Post-geographic Poetics and the Globalized Aesthetic


This view of Canadian & Prince George poetics comes out of discussions with Ken Belford about issues surrounding representations of place in poetry.

A while ago I made the argument that a Prince George poetics had more to do with writerly influence than any sense of landscape or geography. I argued the poetics were less about logging and more about the vicarious presence of writers like Creeley and Spicer. At the time, this didn’t seem to be a problem but now I ask, why? Why wouldn’t the land affect poetics? What about our culture renders art for the most part un-placed? Is this placelessness akin to the way communities have become interchangeable because of the proliferation of chain stores and fast food restaurants? Is it another sign of our complete self-imposed alienation from the earth? Are poetics susceptible to a dominant global economic ideology that erases difference in the face of exchange value?

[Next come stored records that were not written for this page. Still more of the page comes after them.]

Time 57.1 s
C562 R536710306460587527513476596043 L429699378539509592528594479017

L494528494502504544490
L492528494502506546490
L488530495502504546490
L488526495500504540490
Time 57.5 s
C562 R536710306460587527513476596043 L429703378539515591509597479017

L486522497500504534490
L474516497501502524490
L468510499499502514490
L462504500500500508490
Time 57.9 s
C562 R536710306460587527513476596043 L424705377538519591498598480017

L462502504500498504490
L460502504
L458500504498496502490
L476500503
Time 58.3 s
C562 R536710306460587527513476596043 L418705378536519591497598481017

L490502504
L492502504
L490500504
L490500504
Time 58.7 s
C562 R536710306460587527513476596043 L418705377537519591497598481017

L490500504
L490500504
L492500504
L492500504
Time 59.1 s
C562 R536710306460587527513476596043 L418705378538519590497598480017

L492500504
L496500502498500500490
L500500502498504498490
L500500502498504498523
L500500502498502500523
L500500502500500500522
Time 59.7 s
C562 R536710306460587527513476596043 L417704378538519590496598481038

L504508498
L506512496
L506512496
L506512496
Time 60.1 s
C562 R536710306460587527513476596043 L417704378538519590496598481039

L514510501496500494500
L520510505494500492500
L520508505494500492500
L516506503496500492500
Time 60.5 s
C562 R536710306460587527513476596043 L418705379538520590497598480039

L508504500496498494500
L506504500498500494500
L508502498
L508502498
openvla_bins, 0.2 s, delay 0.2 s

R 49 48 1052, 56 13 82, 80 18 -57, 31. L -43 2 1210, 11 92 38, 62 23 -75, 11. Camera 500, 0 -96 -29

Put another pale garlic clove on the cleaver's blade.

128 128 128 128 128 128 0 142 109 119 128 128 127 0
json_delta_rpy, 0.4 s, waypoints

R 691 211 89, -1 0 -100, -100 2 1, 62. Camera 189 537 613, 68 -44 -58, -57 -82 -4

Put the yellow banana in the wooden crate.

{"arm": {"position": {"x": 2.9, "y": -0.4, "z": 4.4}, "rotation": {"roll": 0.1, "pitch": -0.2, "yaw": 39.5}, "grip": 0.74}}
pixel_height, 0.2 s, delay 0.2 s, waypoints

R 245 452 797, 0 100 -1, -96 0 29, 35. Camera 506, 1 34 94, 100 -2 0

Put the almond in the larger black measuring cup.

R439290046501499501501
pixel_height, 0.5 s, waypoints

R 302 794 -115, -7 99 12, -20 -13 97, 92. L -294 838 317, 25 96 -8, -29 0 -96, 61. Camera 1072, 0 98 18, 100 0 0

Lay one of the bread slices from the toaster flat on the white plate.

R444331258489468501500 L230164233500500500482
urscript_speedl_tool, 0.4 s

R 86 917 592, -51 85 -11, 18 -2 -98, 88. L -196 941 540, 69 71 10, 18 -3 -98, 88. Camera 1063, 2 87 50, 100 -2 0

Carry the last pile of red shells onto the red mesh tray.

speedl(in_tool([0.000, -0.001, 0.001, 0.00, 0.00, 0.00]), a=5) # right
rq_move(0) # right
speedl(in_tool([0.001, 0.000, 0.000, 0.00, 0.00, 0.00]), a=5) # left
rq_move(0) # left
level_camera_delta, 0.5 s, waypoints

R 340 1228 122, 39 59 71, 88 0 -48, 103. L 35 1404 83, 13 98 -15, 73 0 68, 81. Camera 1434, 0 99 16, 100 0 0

On the one hand, lyric poetry has long erased the particulars of the land in favour of the pastel romanticisms and idealization needed for proper anthropomorphization. Early British-affected poetry transplanted names and descriptions from Europe over top the silenced and erased landscape underfoot. Contemporary nature writing often has no relationship with the land—it is described from a distance like painting in watercolour from a car. There is no engagement, knowledge, or vulnerability involved. The land is a thing to be aesthetically used. Nature writers become like travel writers with all the inherent traps present: generalization, stereotype, disrespect, consumption, misappropriation, etc. The ‘use’ of the land by “nature poets” is akin to our society-wide and violent ‘use’ of the land in other ways (logging, hunting, pollution, etc). It is representation that denies the land’s own subjectivity for our own pleasure/’truth’/ exploration. “Nature writing” has been around for centuries and so has the human plundering; the two are complicit. In postcolonial studies, one of things we’ve noticed is how often the colonizer romanticizes the colonized (the African, for example) and that romanticization becomes a tool in the colonizing process; the colonized is easily understood in certain safe terms and, so, controlled. Art becomes complicit with economic and military agendas. Are we doing the same when we invoke aesthetically pleasing images of nature? Belford’s alternative he has called “lan(d)guage poetry” because it enters into a dialogue with the land and explores how language has constructed “nature” for various purposes. Closed is that comforting but damaging distacne created between culture and land.

Tim Lilburn articulates this distance as a kind of unapproachable strength but his application of superlatives (“infinity”) in the passage below describing land is also a kind of containment: “Augustine speaks of that world one enters when one prays as ‘the land or region of unlikeness.’ I think everything is the region of unlikeness. Everything is distant, far, discrete, itself, non-representative, ultimately non-colonizable, wild. In its wildness it also feels like infinity, it has the unspeakability of infinity. When you encounter that you're left with courtesy; you can't name it so you bow to it, give it regard. Regard replaces language.”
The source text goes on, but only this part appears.